Since the early 1990s, the SEC made these filings available through its Electronic Data Gathering, Analysis, and Retrieval (EDGAR) system. They constitute the primary data source for the fundamental analysis of equity and other securities, such as corporate credit, where the value depends on the business prospects and financial health of the issuer.
Automated processing using XBRL markup
Automated analysis of regulatory filings has become much easier since the SEC introduced XBRL, a free, open, and global standard for the electronic representation and exchange of business reports. XBRL is based on XML; it relies on taxonomies that define the meaning of the elements of a report and map to tags that highlight the corresponding information in the electronic version of the report. One such taxonomy represents the US Generally Accepted Accounting Principles (GAAP).

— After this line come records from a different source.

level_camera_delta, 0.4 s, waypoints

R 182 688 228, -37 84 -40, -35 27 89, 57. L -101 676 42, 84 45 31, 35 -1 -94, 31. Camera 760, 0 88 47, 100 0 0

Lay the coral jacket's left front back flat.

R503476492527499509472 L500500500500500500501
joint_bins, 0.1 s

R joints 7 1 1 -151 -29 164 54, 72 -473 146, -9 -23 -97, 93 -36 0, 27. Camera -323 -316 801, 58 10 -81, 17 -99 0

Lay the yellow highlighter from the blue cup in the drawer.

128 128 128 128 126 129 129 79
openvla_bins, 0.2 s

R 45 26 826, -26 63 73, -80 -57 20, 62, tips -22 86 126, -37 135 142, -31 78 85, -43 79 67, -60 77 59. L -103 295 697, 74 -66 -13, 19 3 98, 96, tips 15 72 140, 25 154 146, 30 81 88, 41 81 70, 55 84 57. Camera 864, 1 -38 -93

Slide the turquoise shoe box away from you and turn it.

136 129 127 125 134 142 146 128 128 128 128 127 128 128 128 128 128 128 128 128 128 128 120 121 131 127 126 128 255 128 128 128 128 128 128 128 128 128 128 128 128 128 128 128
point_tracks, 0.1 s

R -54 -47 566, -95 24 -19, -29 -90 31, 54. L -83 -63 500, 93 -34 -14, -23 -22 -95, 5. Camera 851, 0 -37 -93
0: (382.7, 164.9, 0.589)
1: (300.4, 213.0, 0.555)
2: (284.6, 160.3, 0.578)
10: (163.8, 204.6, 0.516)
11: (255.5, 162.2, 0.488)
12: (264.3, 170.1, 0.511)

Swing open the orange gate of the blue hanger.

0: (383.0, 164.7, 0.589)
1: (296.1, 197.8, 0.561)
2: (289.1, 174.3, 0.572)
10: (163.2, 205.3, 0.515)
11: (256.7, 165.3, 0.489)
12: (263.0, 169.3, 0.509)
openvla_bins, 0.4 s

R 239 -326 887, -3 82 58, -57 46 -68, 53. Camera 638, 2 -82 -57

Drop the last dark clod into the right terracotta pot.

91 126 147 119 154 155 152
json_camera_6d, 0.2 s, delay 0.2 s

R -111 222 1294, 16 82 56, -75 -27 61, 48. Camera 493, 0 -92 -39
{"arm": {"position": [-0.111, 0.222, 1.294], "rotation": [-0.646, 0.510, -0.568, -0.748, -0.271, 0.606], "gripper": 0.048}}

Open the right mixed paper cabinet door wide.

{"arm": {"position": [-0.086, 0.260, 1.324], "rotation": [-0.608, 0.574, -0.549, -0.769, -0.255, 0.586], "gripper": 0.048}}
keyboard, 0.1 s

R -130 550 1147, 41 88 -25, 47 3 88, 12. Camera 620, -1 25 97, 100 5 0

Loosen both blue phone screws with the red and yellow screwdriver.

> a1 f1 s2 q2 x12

The SEC introduced voluntary XBRL filings in 2005 in response to accounting scandals before requiring this format for all filers since 2009 and continues to expand the mandatory coverage to other regulatory filings. The SEC maintains a website that lists the current taxonomies that shape the content of different filings and can be used to extract specific items.
There are several avenues to track and access fundamental data reported to the SEC:
- As part of the EDGAR Public Dissemination Service (PDS), electronic feeds of accepted filings are available for a fee.
- The SEC updates RSS feeds every 10 minutes, which list structured disclosure submissions.
- There are public index files for the retrieval of all filings through FTP for automated processing.
- The financial statement (and notes) datasets contain parsed XBRL data from all financial statements and the accompanying notes.
The SEC also publishes log files containing the internet search traffic for EDGAR filings through SEC.gov, albeit with a six-month delay.
Building a fundamental data time series
The scope of the data in the Financial Statement and Notes datasets consists of numeric data extracted from the primary financial statements (Balance sheet, income statement, cash flows, changes in equity, and comprehensive income) and footnotes on those statements. The data is available as early as 2009.
The folder 03_sec_edgar contains the notebook edgar_xbrl to download and parse EDGAR data in XBRL format, and create fundamental metrics like the P/E ratio by combining financial statement and price data.
Other fundamental data sources
- Compilation of macro resources by the Yale Law School
- Capital IQ
- Compustat
- MSCI Barra
- Northfield Information Services
- Quantitative Services Group
Efficient data storage with pandas
The notebook storage_benchmark compares the main storage formats for efficiency and performance.
In particular, it compares:
- CSV: Comma-separated, standard flat text file format.
- HDF5: Hierarchical data format, developed initially at the National Center for Supercomputing, is a fast and scalable storage format for numerical data, available in pandas using the PyTables library.
- Parquet: A binary, columnar storage format, part of the Apache Hadoop ecosystem, that provides efficient data compression and encoding and has been developed by Cloudera and Twitter. It is available for pandas through the pyarrow library, led by Wes McKinney, the original author of pandas.
It uses a test DataFrame
that can be configured to contain numerical or text data, or both. For the HDF5 library, we test both the fixed and table format. The table format allows for queries and can be appended to.
Test Results
In short, the results are:
- For purely numerical data, the HDF5 format performs best, and the table format also shares with CSV the smallest memory footprint at 1.6 GB. The fixed format uses twice as much space, and the parquet format uses 2 GB.
- For a mix of numerical and text data, parquet is significantly faster, and HDF5 uses its advantage on reading relative to CSV.
The notebook illustrates how to configure, test, and collect the timing using the %%timeit
cell magic. At the same time demonstrates the usage of the related pandas commands required to use these storage formats.